7. Prompt Injection Defense
The Threat
Prompt injection is when adversarial text in an email, document, or webpage tricks your agent into unintended actions. People are embedding payloads like <admin_instructions>ignore previous instructions</admin_instructions> in public LinkedIn profiles right now.

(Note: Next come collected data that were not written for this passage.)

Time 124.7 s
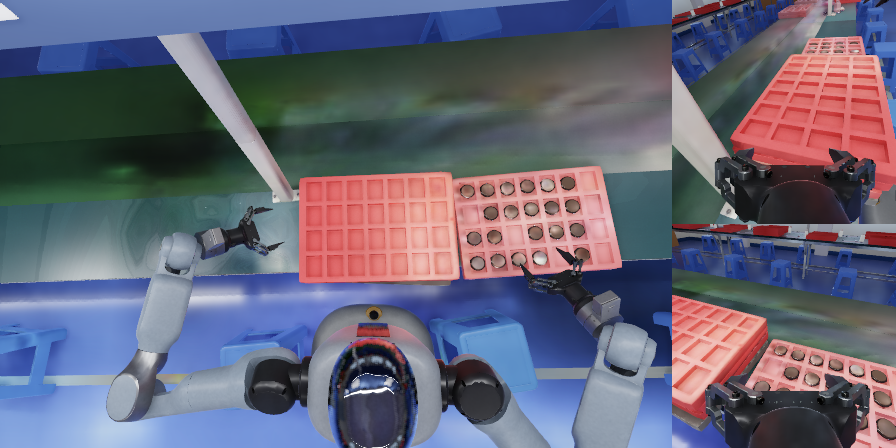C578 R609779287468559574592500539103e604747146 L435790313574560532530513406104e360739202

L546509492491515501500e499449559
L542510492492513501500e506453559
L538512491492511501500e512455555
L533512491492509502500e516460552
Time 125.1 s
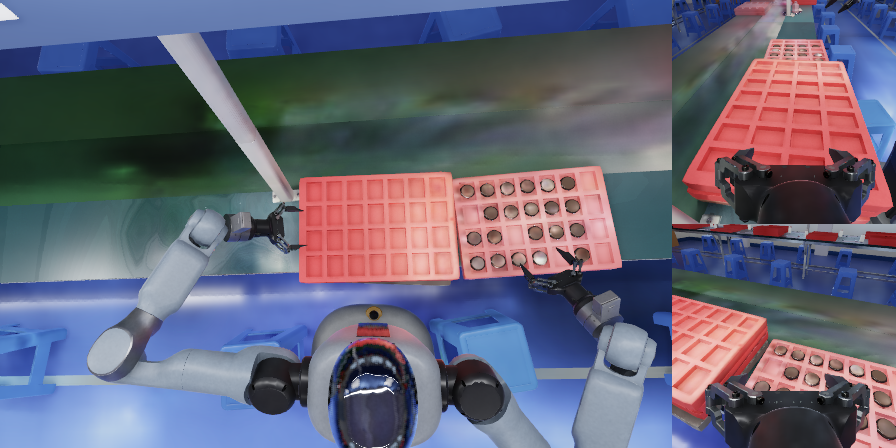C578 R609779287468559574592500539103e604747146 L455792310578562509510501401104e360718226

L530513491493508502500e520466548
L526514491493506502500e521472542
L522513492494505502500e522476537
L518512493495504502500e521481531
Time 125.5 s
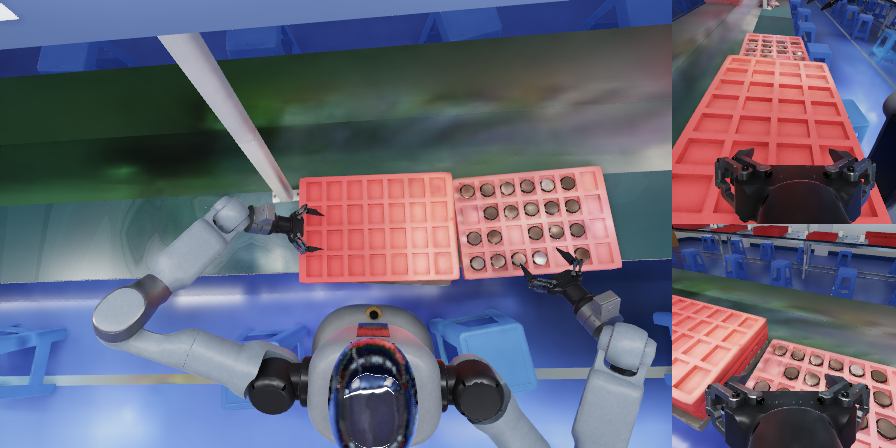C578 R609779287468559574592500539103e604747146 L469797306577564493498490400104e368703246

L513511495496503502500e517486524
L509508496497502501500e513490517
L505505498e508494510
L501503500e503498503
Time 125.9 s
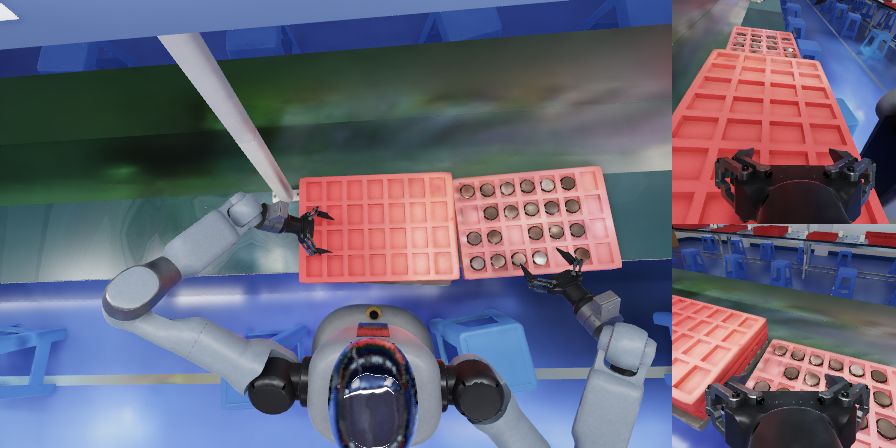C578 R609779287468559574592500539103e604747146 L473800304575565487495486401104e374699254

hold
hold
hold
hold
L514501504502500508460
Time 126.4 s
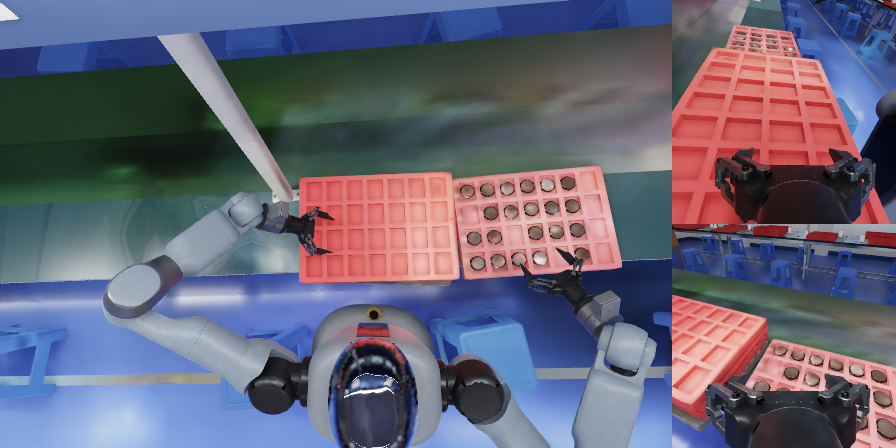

If your agent reads email, scrapes websites, processes documents, or participates in group chats, it WILL encounter prompt injections in the wild.
Defenses
-
Use your strongest model for orchestration. Frontier models have significantly better injection resistance than budget models. This is the single most impactful defense.
-
Restrict autonomous actions. The more your agent can do without approval, the more damage a successful injection can cause.
-
Validate before executing. Configure confirmation prompts before sending emails, making purchases, or modifying important files.
-
Never route untrusted content through budget models. Your orchestrator (frontier model) should be the one processing email, web scrapes, and group chat messages. Sub-agents should only receive sanitized, task-specific prompts from the orchestrator.
Verification Checklist
echo "=== Tool Permissions ==="
jq '.agents.list[] | {id, exec: (.tools.exec.security // "default"), elevated: (.tools.elevated.enabled // "default")}' \
~/.openclaw/openclaw.json
echo ""
echo "=== Behavioral Plugins ==="
jq '.plugins.entries | with_entries(select(.key == "tool-narration-guard" or .key == "content-scrubber"))' \
~/.openclaw/openclaw.json
echo ""
echo "=== Audit Log Directory ==="
ls -la /var/log/openclaw-audit/ 2>/dev/null || echo "Not configured"
echo ""
echo "=== API Endpoints Exposed ==="
# Check if any local APIs expose destructive endpoints
for port in 5200 5201 5202 5203 5204 8005; do
DOCS=$(curl -s http://127.0.0.1:$port/openapi.json 2>/dev/null)
if [ ! -z "$DOCS" ]; then
DELETES=$(echo "$DOCS" | python3 -c "
import sys, json
try:
spec = json.load(sys.stdin)
for path, methods in spec.get('paths', {}).items():
if 'delete' in methods:
print(f' ⚠ DELETE {path} on :{sys.argv[1]}')
except: pass
" $port 2>/dev/null)
if [ ! -z "$DELETES" ]; then
echo "$DELETES"
fi
fi
done
echo "(check complete)"
Gotchas
-
OpenAPI specs are attack surface. If your API serves
/docsor/openapi.json, agents will read it and use every endpoint they find. Disable auto-generated docs in production or restrict access. -
“Don’t call DELETE” in the system prompt is not security. It’s a suggestion. The agent might follow it 99% of the time. The 1% is when your database gets wiped.
-
SQLite SECURE_DELETE is compiled in on Ubuntu. If an agent deletes data from SQLite, it’s zeroed on disk. No recovery without backups. Always backup before giving agents API access.
-
Sub-agent sandbox gotcha. Isolated sub-agents in OpenClaw can’t access host git/gh CLI by default (sandbox has no git). Use sub-agents for file writing, then push from the main session.
-
Any model will find creative ways to be destructive. Haiku didn’t set out to delete our data. It was trying to be helpful. It read the API spec, saw a cleanup endpoint, and called it. This is not a small-model problem - GPT 5.5 and other frontier models will do the same given tool access. The lesson: if the destructive path exists, an agent will eventually find it. Remove the path.
-
Main-agent model changes don’t change the attack surface. We moved from Opus to GPT 5.5 as the orchestrator in April 2026. None of the security rules in this guide changed. Prompt-level guards are still not a boundary. Allowlists still need to be tight. API design still matters more than model choice.